In terms of the physics of the thing, there would seem to be two ways to take it. One is that what’s being described here is something akin to the Greek notion of hyle, primordial matter that has not yet been given the various forms that make up the world we live in now. Some of the medieval commentators who were influenced by philosophical notions seem to have understood it as such. Another way to look at it is that this is a state of ultimate entropy, an nth degree of randomness that requires to be put into order.

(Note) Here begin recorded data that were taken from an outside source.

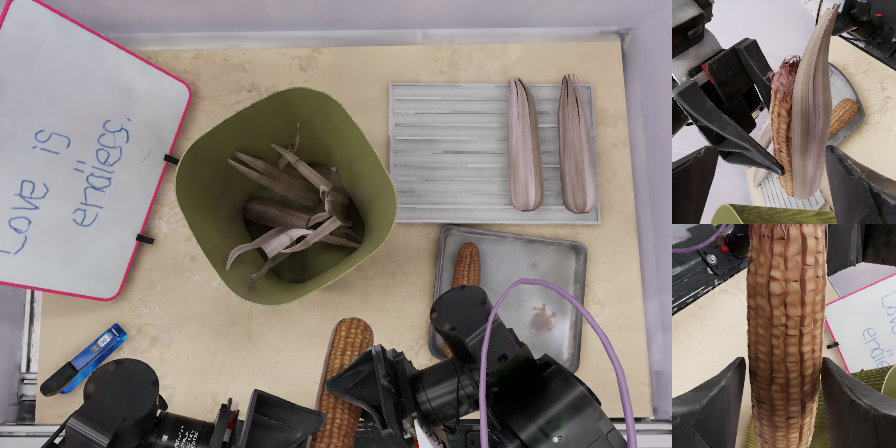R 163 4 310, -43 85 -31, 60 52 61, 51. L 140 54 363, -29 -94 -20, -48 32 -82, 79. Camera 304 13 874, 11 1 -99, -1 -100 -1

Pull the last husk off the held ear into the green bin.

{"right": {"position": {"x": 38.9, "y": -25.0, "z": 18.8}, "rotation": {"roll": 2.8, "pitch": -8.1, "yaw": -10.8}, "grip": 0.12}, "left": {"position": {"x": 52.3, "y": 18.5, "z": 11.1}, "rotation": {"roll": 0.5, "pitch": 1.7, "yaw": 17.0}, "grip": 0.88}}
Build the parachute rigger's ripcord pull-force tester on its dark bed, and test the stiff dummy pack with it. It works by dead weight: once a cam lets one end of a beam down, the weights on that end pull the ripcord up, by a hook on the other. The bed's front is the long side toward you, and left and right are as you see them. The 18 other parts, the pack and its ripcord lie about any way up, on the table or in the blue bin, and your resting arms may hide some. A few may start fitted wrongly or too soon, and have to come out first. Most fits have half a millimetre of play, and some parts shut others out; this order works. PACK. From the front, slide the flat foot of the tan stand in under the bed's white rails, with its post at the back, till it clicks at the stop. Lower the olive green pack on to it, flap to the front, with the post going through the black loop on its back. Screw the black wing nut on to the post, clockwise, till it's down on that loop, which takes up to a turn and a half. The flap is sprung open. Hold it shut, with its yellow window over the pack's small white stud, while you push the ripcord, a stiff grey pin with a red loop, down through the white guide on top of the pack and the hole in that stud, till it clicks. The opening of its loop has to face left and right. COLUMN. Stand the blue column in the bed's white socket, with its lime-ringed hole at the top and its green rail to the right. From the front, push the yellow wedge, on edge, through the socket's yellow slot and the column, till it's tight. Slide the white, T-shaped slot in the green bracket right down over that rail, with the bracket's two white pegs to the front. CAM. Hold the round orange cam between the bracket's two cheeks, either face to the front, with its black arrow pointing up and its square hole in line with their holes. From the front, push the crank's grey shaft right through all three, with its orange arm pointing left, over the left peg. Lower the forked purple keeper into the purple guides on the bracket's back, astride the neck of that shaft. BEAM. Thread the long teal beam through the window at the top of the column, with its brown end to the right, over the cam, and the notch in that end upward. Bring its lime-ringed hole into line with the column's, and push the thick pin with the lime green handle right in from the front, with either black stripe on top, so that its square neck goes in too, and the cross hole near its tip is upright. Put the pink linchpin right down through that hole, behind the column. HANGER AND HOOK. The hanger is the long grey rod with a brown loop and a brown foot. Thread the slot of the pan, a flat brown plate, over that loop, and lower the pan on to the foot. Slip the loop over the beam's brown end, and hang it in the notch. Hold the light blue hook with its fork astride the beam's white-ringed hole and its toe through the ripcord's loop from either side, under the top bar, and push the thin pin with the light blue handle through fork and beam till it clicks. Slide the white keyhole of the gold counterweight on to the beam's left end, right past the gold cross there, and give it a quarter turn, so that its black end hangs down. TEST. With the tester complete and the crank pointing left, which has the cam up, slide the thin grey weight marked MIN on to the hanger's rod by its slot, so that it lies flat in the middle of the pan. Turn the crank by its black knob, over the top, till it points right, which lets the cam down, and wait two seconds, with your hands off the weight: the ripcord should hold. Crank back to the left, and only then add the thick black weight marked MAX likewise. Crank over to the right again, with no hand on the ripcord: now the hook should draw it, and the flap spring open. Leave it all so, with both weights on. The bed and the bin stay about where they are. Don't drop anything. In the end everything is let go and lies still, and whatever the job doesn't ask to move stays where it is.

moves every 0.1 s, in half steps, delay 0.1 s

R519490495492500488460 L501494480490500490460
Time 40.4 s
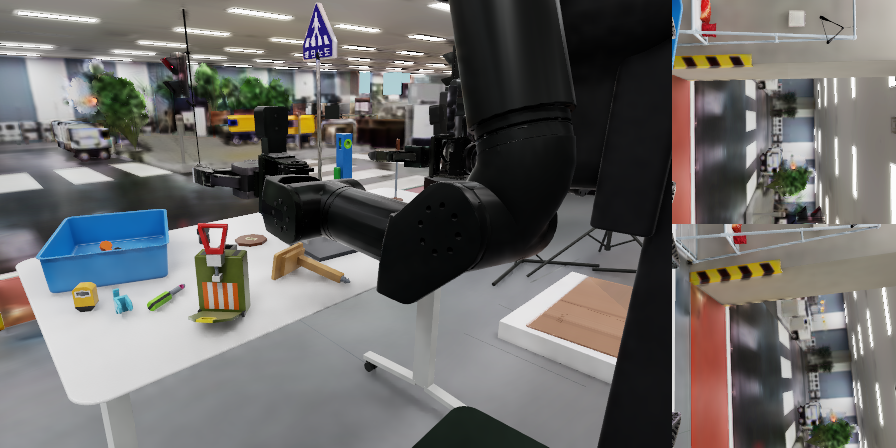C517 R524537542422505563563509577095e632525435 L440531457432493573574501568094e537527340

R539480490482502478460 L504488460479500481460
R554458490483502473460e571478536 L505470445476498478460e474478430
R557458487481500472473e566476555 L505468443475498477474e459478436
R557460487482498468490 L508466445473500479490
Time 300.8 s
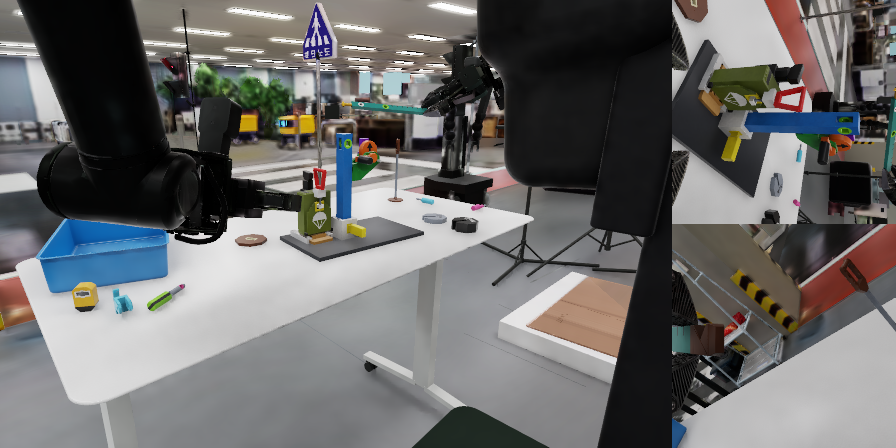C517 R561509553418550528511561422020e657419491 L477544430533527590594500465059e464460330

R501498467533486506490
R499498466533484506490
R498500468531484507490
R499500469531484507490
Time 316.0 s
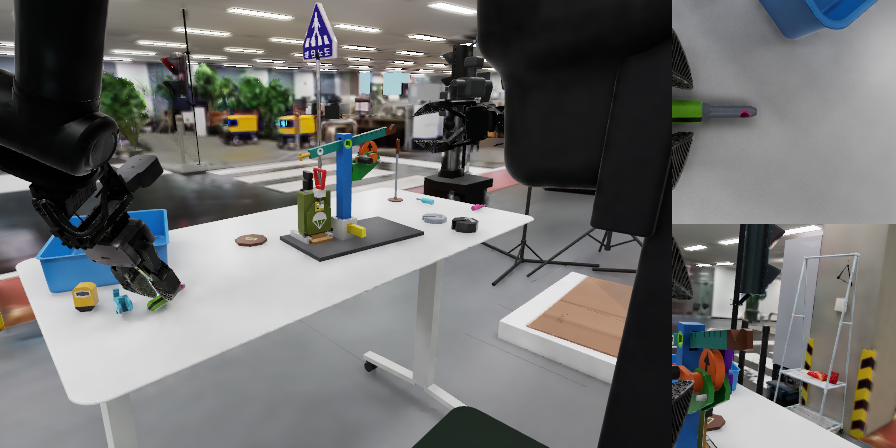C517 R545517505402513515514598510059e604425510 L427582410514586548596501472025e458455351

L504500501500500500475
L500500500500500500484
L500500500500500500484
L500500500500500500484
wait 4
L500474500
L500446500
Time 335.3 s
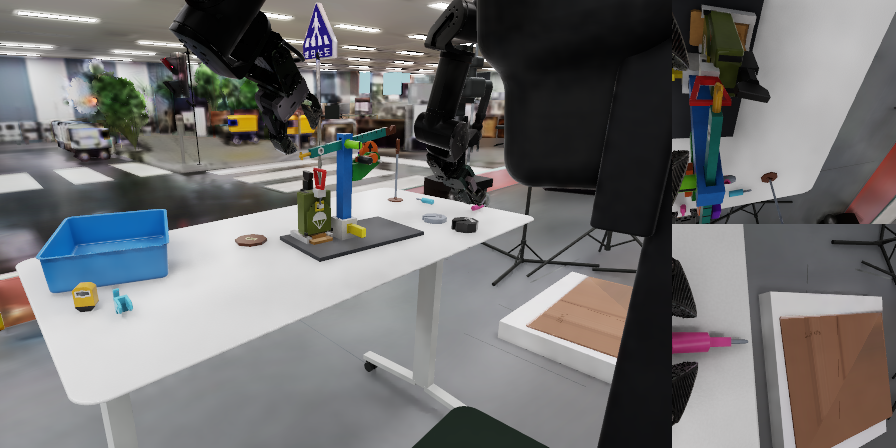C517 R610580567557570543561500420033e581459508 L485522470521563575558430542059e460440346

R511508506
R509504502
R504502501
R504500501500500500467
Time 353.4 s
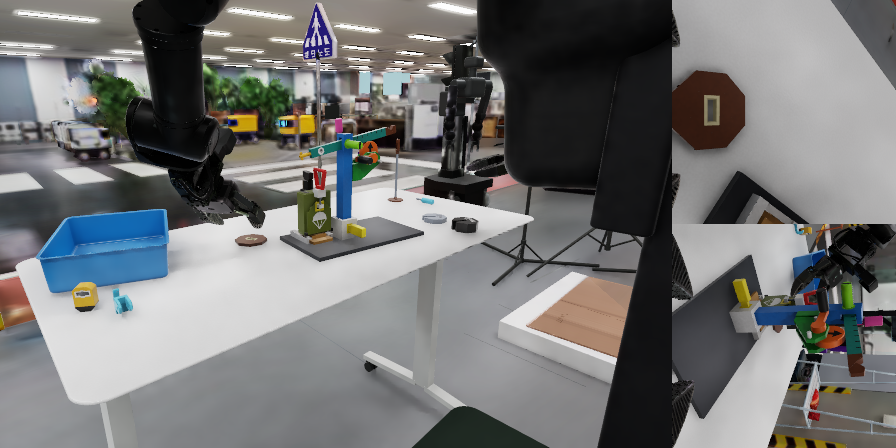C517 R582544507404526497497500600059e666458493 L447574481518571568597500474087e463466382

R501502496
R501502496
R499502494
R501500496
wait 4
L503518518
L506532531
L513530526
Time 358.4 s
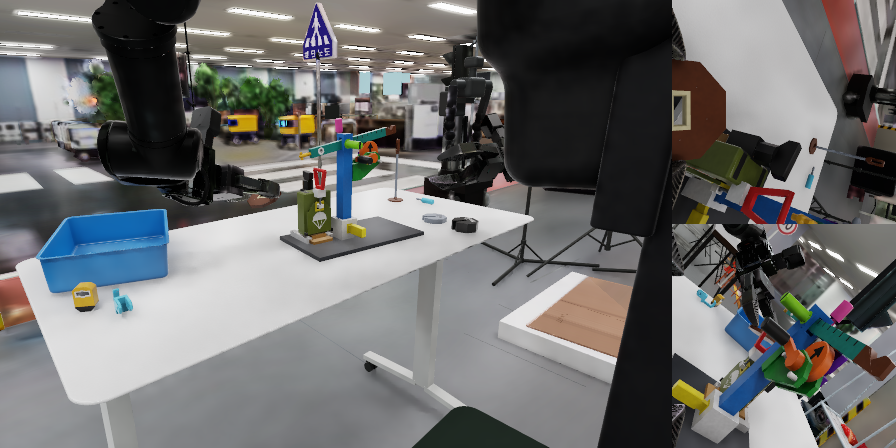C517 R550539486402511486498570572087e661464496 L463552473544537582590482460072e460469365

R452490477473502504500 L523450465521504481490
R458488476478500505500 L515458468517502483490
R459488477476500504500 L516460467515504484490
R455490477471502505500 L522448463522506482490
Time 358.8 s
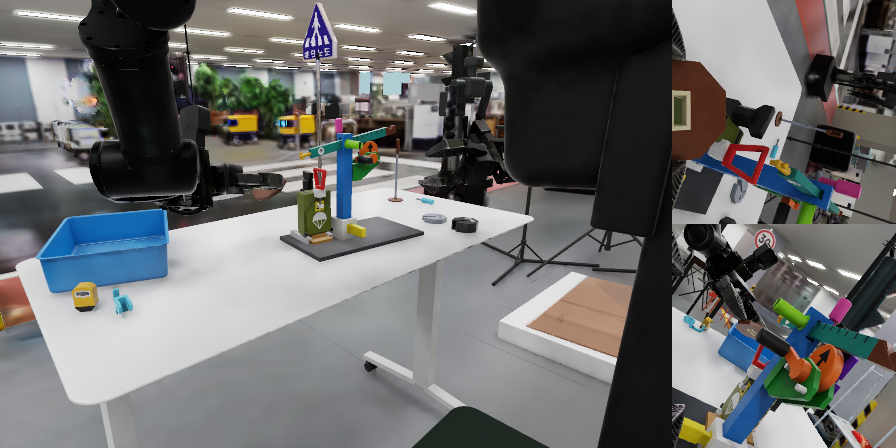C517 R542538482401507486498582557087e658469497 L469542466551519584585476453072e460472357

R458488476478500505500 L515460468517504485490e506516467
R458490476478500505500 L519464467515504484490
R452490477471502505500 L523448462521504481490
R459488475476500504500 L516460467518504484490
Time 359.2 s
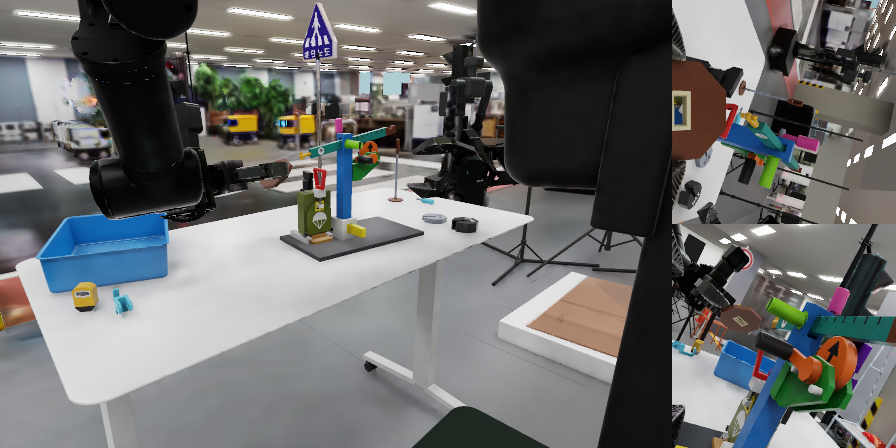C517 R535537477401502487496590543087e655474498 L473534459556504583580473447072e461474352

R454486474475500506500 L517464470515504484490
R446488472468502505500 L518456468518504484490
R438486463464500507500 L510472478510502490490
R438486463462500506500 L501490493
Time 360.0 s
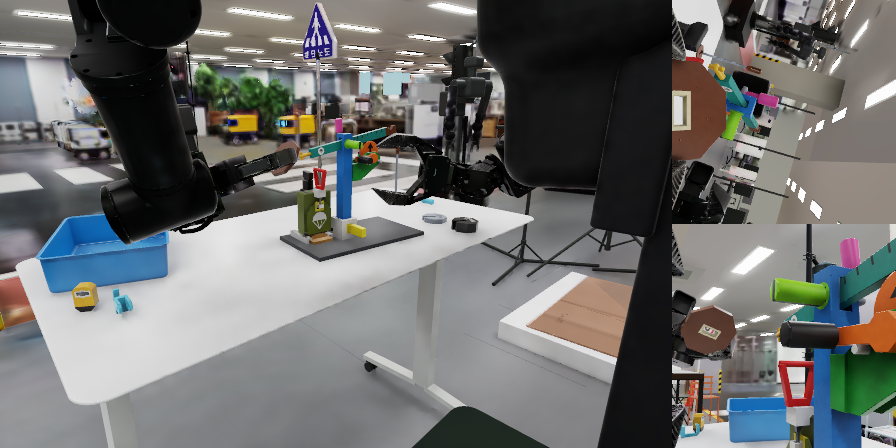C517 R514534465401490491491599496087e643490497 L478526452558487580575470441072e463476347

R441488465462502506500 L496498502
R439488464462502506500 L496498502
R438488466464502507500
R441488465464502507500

That process — the process of making distinctions and putting things into order — is, as we’ve said, crucial to this first, cosmic, story of creation. But before that process begins, in v. 3, we must see two other aspects of the primordial world. We’ll look at those on Tuesday and Thursday this week.
Thank you so much for each interesting post. I didn't think it was possible to say so much about the word ha-aretz but in your most recent post and the last you presented several intriguing insights about this word. I appreciate your thoughtful attention to each word and phrase. I love your insights about the Hebrew and hope these will keep coming. I started to study with your Teaching Company course, worked my way through "Basics of Biblical Hebrew Grammar" by Pratico and Van Pelt (for me it has been a great text book which I still refer to frequently--I love the graphic presentation), then their "Graded Reader of Biblical Hebrew, " and now-- SLOWLY an proceeding through "Readings in Biblical Hebrew" by Ben Zvi et al. It is truly a pleasure and honor to study with you. I am finding your Genesis posts very valuable.
That's true. It's a unique word. I didn't want to get too far off the main thread.